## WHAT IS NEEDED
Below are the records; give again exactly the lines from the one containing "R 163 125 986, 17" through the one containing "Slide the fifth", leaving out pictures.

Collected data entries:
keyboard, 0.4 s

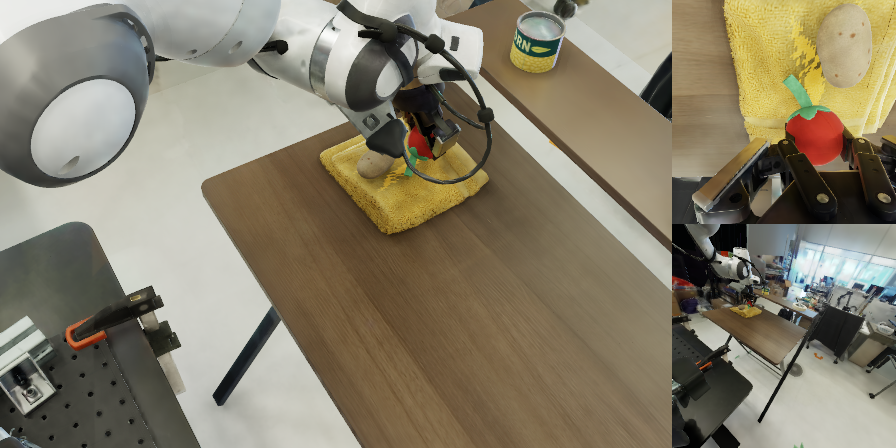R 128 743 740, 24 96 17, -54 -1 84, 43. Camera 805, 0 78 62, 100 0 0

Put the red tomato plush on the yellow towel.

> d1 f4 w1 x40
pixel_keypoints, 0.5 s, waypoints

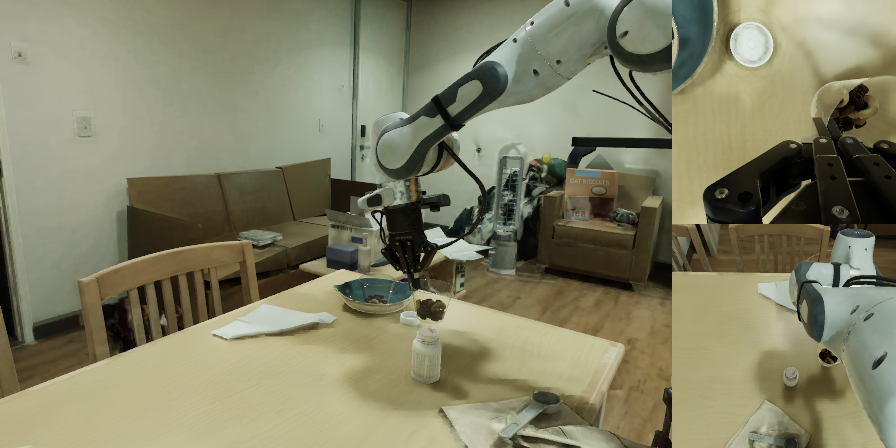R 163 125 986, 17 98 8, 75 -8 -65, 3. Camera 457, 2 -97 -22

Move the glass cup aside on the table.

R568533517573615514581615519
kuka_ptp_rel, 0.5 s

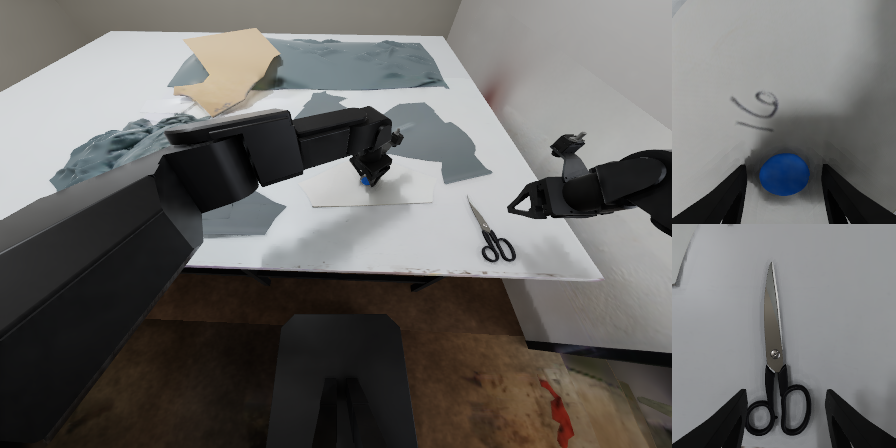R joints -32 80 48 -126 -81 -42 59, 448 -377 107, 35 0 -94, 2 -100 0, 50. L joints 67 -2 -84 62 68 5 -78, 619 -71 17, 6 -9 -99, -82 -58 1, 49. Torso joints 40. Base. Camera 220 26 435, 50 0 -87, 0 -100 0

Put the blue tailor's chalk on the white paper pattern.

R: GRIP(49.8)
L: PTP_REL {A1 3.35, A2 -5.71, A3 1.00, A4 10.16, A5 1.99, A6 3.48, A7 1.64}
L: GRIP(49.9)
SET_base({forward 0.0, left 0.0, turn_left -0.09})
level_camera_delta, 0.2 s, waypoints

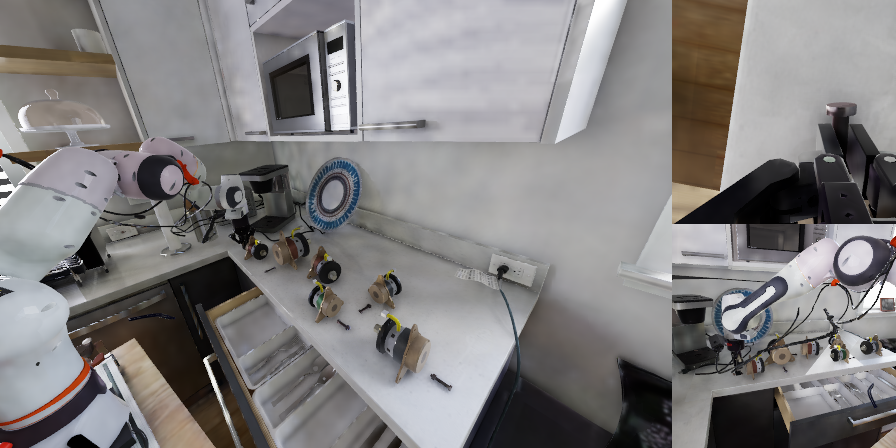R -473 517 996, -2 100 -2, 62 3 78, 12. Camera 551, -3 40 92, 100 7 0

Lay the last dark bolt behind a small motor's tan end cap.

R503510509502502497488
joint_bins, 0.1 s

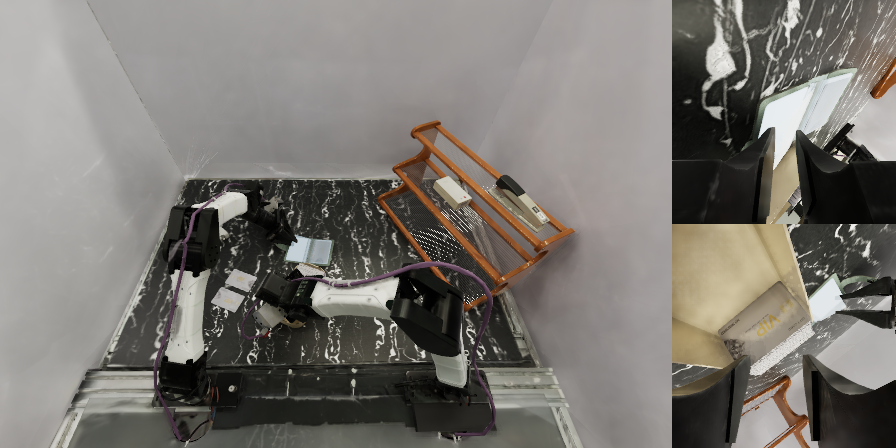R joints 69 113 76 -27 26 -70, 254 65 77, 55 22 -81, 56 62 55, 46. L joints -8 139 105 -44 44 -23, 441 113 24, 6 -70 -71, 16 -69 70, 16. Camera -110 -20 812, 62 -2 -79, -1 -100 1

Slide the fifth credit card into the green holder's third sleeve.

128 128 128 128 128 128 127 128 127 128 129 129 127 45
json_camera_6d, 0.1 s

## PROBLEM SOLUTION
R 163 125 986, 17 98 8, 75 -8 -65, 3. Camera 457, 2 -97 -22

Move the glass cup aside on the table.

R568533517573615514581615519
kuka_ptp_rel, 0.5 s

R joints -32 80 48 -126 -81 -42 59, 448 -377 107, 35 0 -94, 2 -100 0, 50. L joints 67 -2 -84 62 68 5 -78, 619 -71 17, 6 -9 -99, -82 -58 1, 49. Torso joints 40. Base. Camera 220 26 435, 50 0 -87, 0 -100 0

Put the blue tailor's chalk on the white paper pattern.

R: GRIP(49.8)
L: PTP_REL {A1 3.35, A2 -5.71, A3 1.00, A4 10.16, A5 1.99, A6 3.48, A7 1.64}
L: GRIP(49.9)
SET_base({forward 0.0, left 0.0, turn_left -0.09})
level_camera_delta, 0.2 s, waypoints

R -473 517 996, -2 100 -2, 62 3 78, 12. Camera 551, -3 40 92, 100 7 0

Lay the last dark bolt behind a small motor's tan end cap.

R503510509502502497488
joint_bins, 0.1 s

R joints 69 113 76 -27 26 -70, 254 65 77, 55 22 -81, 56 62 55, 46. L joints -8 139 105 -44 44 -23, 441 113 24, 6 -70 -71, 16 -69 70, 16. Camera -110 -20 812, 62 -2 -79, -1 -100 1

Slide the fifth credit card into the green holder's third sleeve.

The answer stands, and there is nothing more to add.